Gates are installed at the barrages, dams, intakes, spillways, sluice etc. where water pressure may be high, medium or low, so as to permit flow of water either into or out of a water passage. Gates are used for regulation of flow or for throttling the flow so as to vary the rate of discharge across the gate. Another distinct use of gate is to unwater the fluid ways for inspection or maintenance. Gates also finds their application for control of elevation of pond water or reservoir level. The gates installed at the spillway crest provide additional temporary storage, which is permissible in periods of lean inflows, and in flood periods full spillway capacity is made available by opening of these gates.

Different types of hydraulic gates and hoists, working on different principles and mechanism are in use for controlled release of water through spillways, sluices, intakes, regulators, ducts, tunnels, etc. Right selection of gates and their hoisting arrangement is very important to ensure safety of the structure and effective control. The choice for the gates and hoists depends on several factors, primarily safety, ease in operation as well as maintenance and economy are the governing requirements in the same order.

However, among all types of hydraulic gates, Radial Gates are popularly preferred to control the water flow through dams, spillways and canal locks.
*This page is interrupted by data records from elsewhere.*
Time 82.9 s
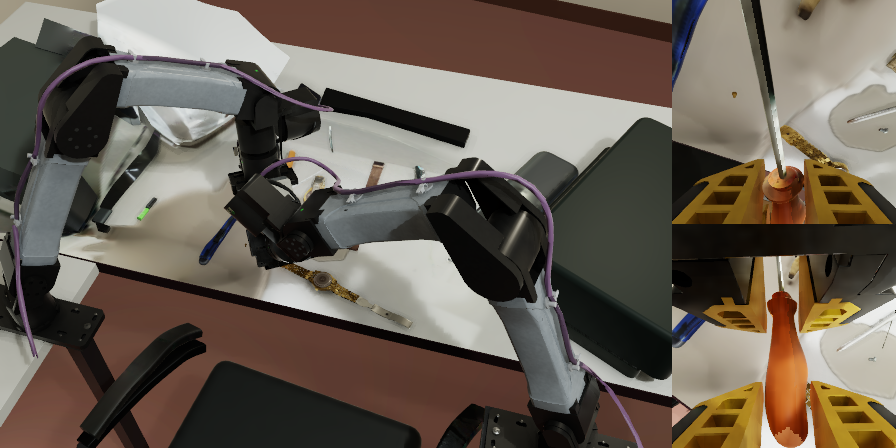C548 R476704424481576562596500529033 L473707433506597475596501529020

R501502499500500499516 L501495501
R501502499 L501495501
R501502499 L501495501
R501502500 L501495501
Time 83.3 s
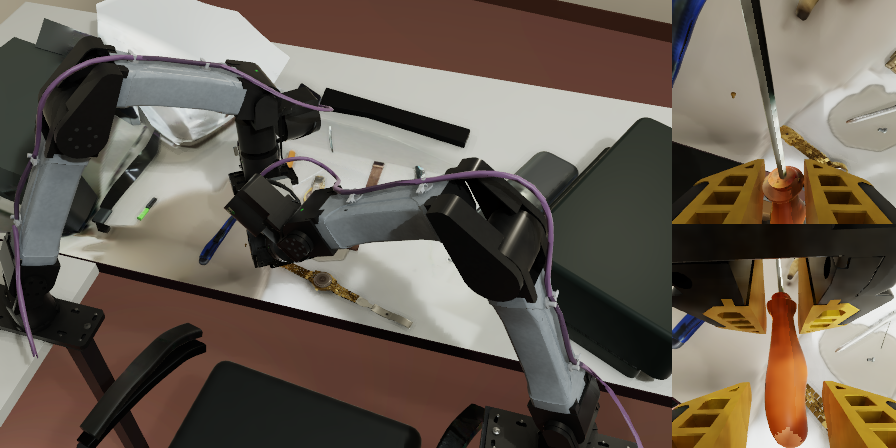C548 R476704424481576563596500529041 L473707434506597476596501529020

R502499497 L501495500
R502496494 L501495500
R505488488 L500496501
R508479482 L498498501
The radial gates or the tainter gates as they are often termed, are raised and lowered by radial arms located on either side of the gate. The design of the Radial Gate consists of a suitably reinforced rolled steel skin plate that has two structurally designed radial arms located on either side. The pivoting radial arms are individually located at the ends by a steel mounted 'trunnion' located on the adjacent concrete walls to enable circular rotation of the gate to be achieved during the 'opening/closing' operations.
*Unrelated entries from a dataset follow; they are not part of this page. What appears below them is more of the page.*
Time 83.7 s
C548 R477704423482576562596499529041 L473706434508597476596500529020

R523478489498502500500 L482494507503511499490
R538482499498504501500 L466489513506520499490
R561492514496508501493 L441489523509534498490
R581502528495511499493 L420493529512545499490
When closed, the outer curved surface of the skin plate is loaded against the water pressure with the radial arms and associated pivoting system located on the dry side. The Radial Gate can also operate in a partially open position to allow restricted downstream water flow. In special applications, the Radial Gate can operate in submerged conditions as a bottom outlet. In this event a special sealing system in the upper side of the gate is provided.
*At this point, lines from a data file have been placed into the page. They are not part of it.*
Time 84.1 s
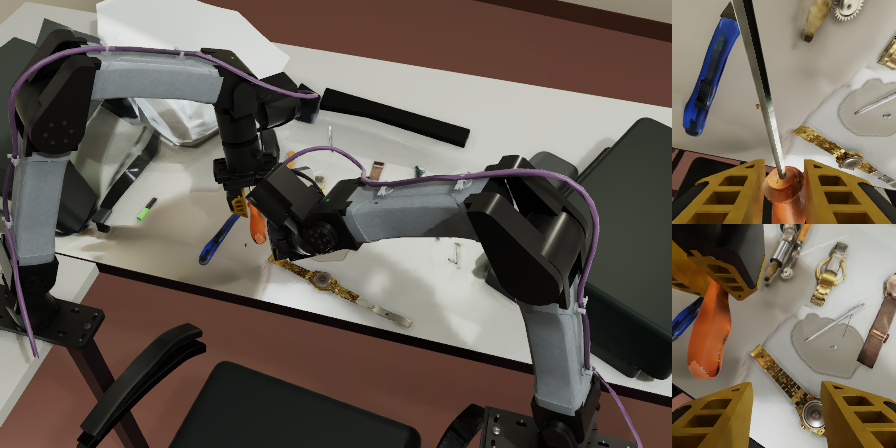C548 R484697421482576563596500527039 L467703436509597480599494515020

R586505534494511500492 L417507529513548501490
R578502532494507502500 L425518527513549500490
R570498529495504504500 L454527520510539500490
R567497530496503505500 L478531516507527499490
The skin plate of the radial gate is bent to an arc with convex surface of the arc on the upstream side. The centre of the arc is at the centre of the trunnion pins, about which the gate rotates. The skin plate is supported by suitably spaced stiffeners either horizontal or vertical or both. If horizontal stiffeners are used, these are supported by suitably spaced vertical diaphragms which are connected together by horizontal girders transferring the load to the two end vertical diaphragms. If vertical stiffeners are used, these are supported by suitably spaced horizontal girders which are supported by radial arms. The arms transmit the water load to the trunnion/yoke girder. 

Suitable seals are provided along the curved ends of the gate and along the bottom. If used as a regulating gate in tunnels or conduits, a horizontal seal fixed to the civil structure, seals with the top horizontal edge of the gate, in the closed position. The upstream face of the gate rubs against the top seal as the gate is raised or lowered. Guide rollers are also provided to limit the sway of the gate during raising or lowering. 

The hoisting arrangement for radial gates is generally arranged on the road way or on the piers or on an under deck below the road way. The hoisting or lowering is usually done by means of a suspension chains or ropes or links connected to the gate and controlled manually or by power operated winches. Links for hoisting are usually used in case of submerged radial gates, where the downward closing force may be necessary or advantageous. The hoisting gear for radial gate is so arranged that, as far as possible, hoisting force is applied to the gate at the largest possible radius (thereby taking advantage of the lever arm) and the hoisting angle does not change much during the travel of the gate. In case the reservoir water is of corrosive nature, the hoisting is preferred to be done from the downstream side of the gate to prevent deterioration of hoisting cable.

The rather wide use of radial gates in dams and canal locks can be explained by the numerous advantages which these gates have compared to other types of gates, including over such common ones as sliding gates and fixed wheel type vertical lift gates. The advantages include:

1. Simplicity of construction, requiring no precision finish, except at bearing.

2. Easily accessible for maintenance.

3. Absence of groove in the piers which are unfavorable for the smooth hydraulic flow conditions. 

4. Absence of wheels and wheel assembly.

5. Considerably smaller forces during maneuvering compared to the vertical lift gates, hence reduction in the hoist capacity.

6. More reliable seating on the sill